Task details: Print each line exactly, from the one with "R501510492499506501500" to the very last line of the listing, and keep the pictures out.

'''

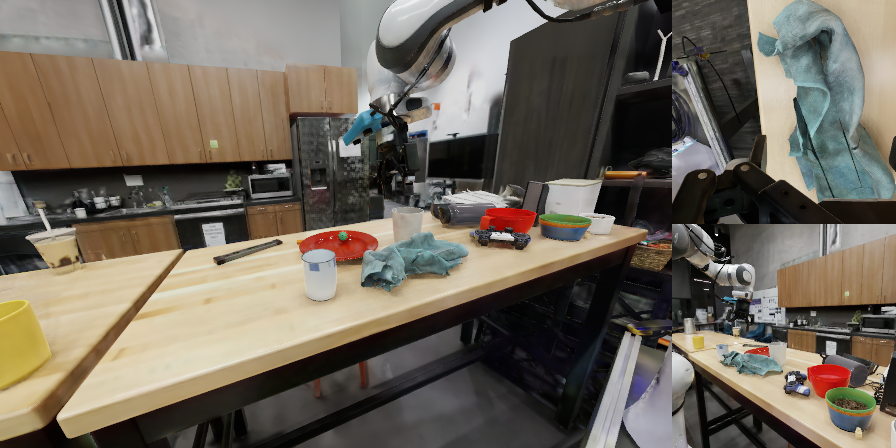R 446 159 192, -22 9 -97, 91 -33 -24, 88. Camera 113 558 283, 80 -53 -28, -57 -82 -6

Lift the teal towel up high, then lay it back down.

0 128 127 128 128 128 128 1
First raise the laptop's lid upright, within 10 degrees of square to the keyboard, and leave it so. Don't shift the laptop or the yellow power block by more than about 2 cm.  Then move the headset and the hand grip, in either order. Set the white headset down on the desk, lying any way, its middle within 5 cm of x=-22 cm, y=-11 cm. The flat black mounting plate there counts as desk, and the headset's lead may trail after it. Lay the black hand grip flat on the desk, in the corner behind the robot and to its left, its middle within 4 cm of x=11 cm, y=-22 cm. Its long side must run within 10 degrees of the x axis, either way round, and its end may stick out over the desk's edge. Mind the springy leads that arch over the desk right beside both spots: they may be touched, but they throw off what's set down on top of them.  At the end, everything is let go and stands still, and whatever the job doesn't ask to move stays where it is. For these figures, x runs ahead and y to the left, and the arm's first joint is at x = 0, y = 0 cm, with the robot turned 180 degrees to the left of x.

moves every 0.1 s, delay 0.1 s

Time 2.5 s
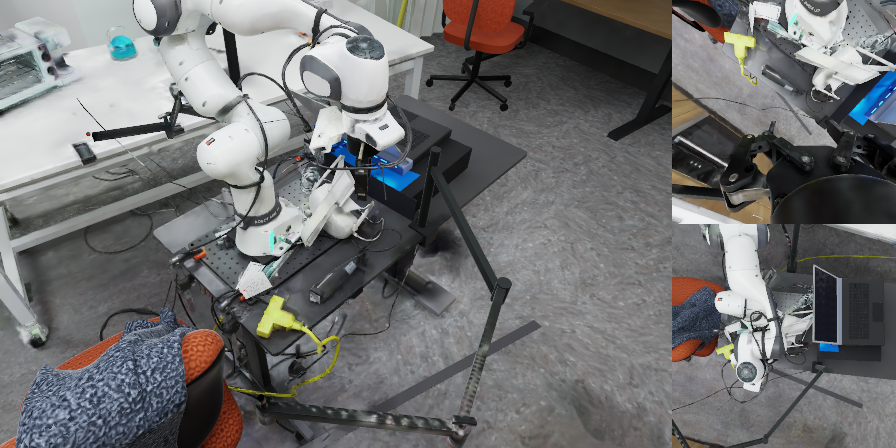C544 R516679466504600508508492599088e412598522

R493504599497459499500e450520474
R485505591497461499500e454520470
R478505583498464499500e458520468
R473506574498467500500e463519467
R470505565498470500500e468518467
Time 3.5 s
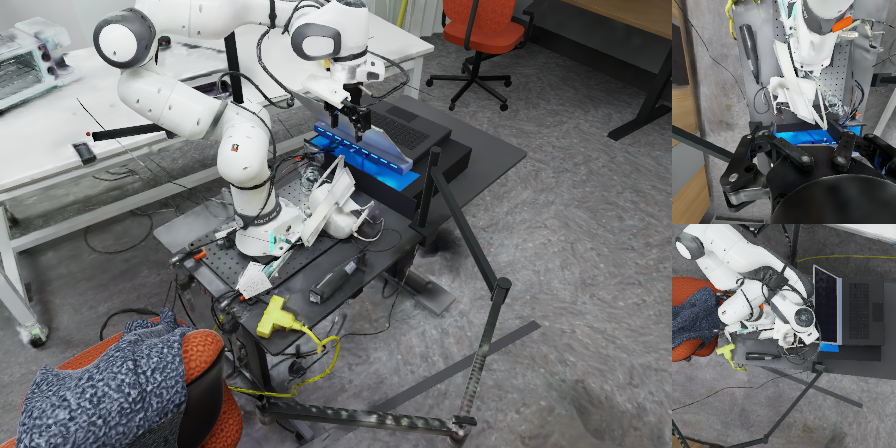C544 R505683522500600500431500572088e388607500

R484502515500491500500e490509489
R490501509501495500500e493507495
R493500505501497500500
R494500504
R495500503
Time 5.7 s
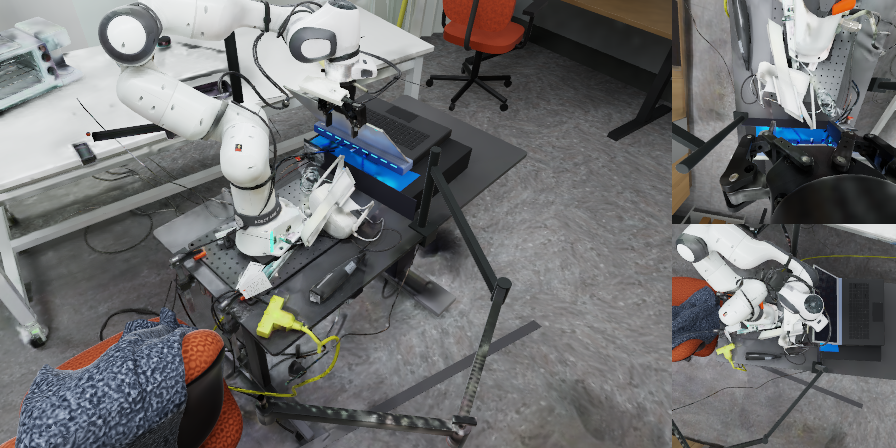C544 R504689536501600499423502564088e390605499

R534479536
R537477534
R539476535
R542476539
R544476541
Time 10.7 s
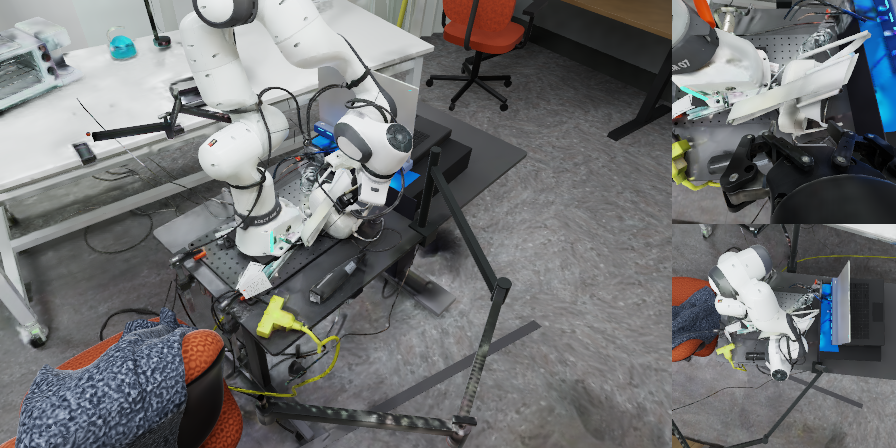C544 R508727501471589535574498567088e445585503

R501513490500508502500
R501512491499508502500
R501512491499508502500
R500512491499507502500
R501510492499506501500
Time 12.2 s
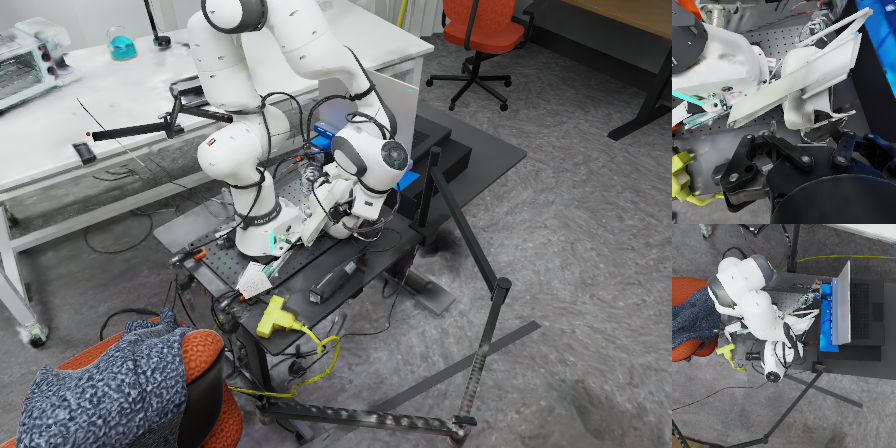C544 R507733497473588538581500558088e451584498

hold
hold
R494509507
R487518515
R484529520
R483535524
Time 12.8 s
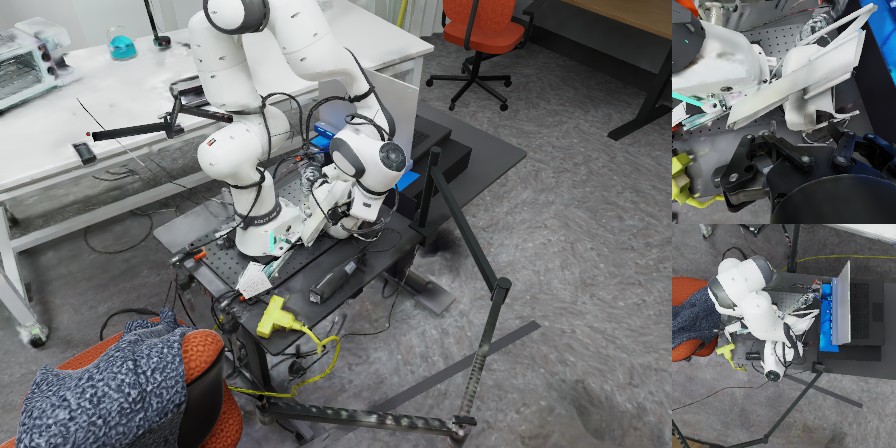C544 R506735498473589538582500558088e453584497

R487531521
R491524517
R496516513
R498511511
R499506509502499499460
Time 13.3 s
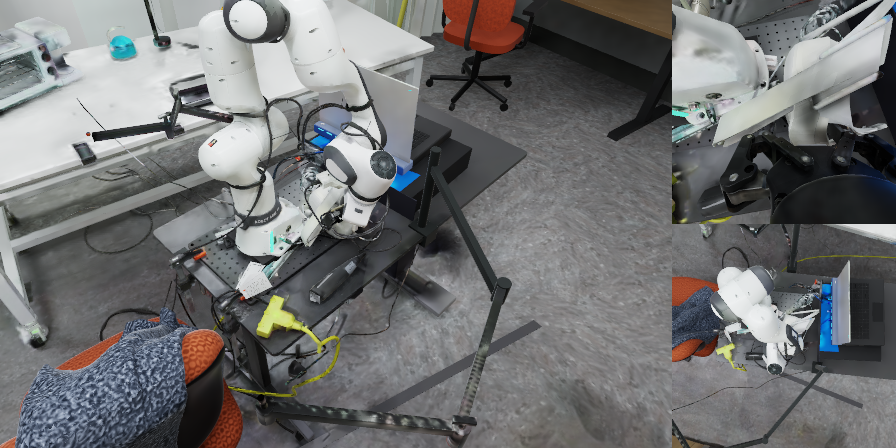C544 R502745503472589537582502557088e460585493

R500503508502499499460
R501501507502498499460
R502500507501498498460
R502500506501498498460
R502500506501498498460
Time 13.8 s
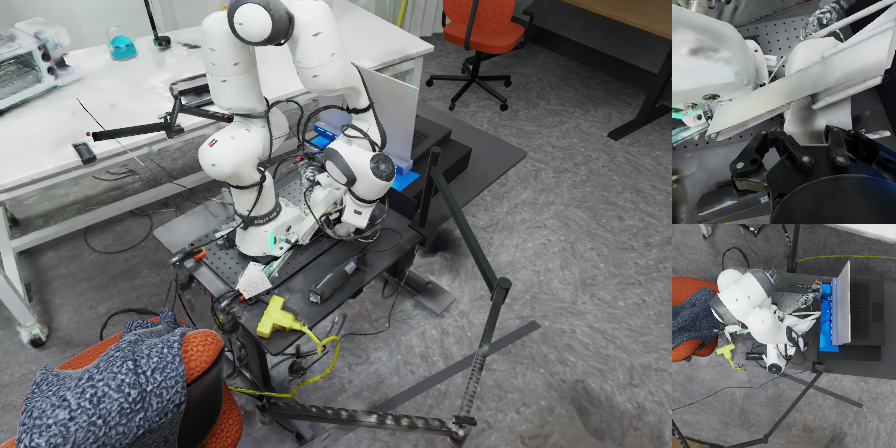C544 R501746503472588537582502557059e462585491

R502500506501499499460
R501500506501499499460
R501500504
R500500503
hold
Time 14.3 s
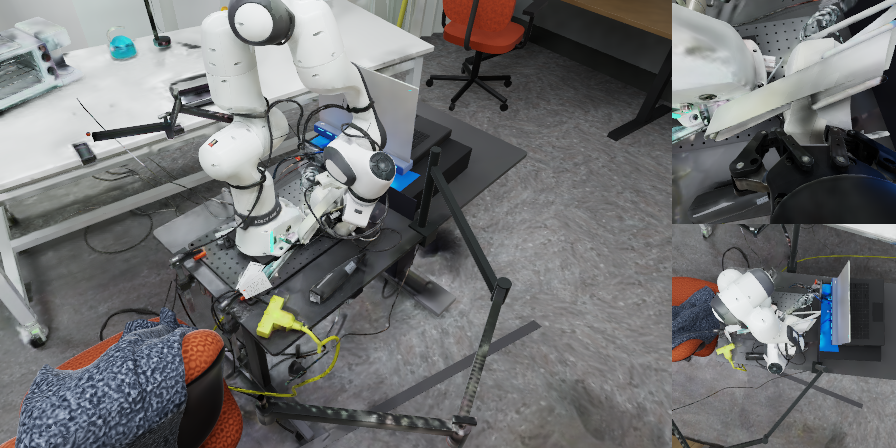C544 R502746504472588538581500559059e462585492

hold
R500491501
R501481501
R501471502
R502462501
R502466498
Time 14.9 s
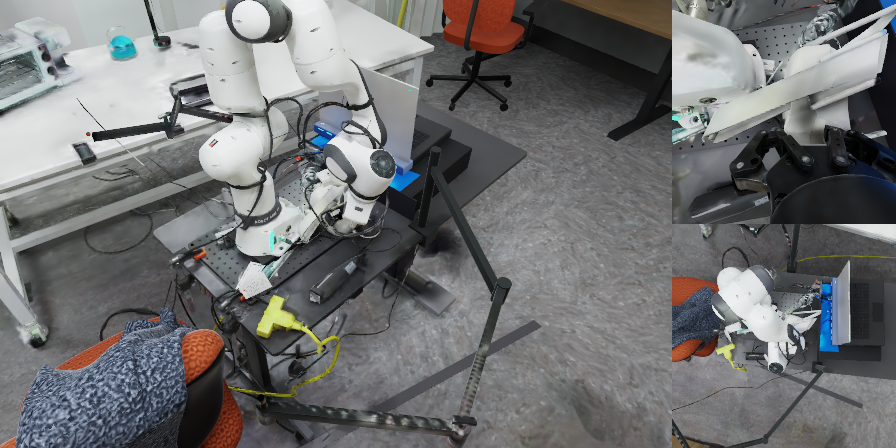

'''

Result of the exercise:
R501510492499506501500
Time 12.2 s
C544 R507733497473588538581500558088e451584498

hold
hold
R494509507
R487518515
R484529520
R483535524
Time 12.8 s
C544 R506735498473589538582500558088e453584497

R487531521
R491524517
R496516513
R498511511
R499506509502499499460
Time 13.3 s
C544 R502745503472589537582502557088e460585493

R500503508502499499460
R501501507502498499460
R502500507501498498460
R502500506501498498460
R502500506501498498460
Time 13.8 s
C544 R501746503472588537582502557059e462585491

R502500506501499499460
R501500506501499499460
R501500504
R500500503
hold
Time 14.3 s
C544 R502746504472588538581500559059e462585492

hold
R500491501
R501481501
R501471502
R502462501
R502466498
Time 14.9 s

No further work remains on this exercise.